Strona:PL X de Montépin Marta (1898).djvu/39

Ta strona została skorygowana.

— Obawa, ażeby nie być natrętnym...
— W każdym razie mów pan... Jeżeli to będzie niemożebne, wręcz to panu oświadczę.
— Otóż pragnąłbym wielce obecnym być przy badaniu Weroniki Sollier. Czy to niemożebne?
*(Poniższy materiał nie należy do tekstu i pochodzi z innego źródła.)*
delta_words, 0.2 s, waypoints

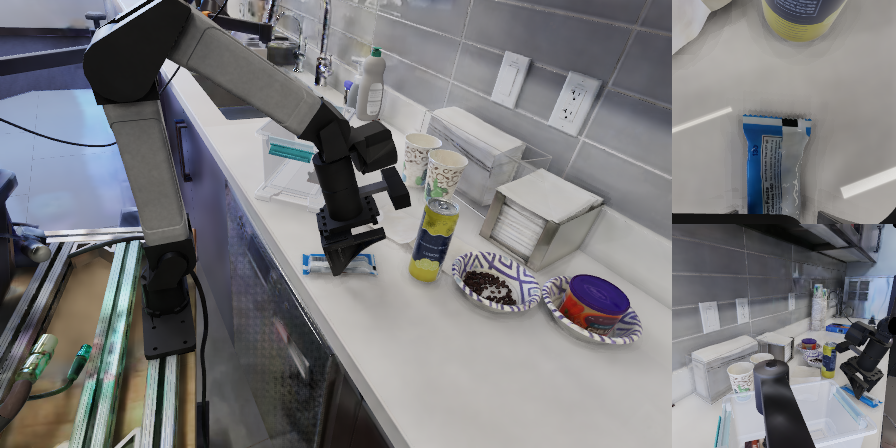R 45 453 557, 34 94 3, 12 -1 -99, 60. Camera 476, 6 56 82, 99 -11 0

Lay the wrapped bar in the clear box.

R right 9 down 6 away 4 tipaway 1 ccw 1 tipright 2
— Byłoby to niemożebne, gdyby Weronika stawała przedemną jako oskarżona — odparł Daniel Savanne — i moim obowiązkiem wtedy byłoby odpowiedzieć panu: Nie. Ale tego wypadku niema, gdyż Weronika będzie przezemnie wypytywana w roli świadka. Zresztą pan znajdujesz się w warunkach wyjątkowych. Jesteś pan bliskim krewnym ofiary, a zatem interesowanym nie mniej jak sprawiedliwość w poznaniu prawdy. Przytem niektóre rzeczy w odpowiedzi świadka mogą ujść uwadze urzędnika, a nie uszłyby pańskiemu bystremu umysłowi.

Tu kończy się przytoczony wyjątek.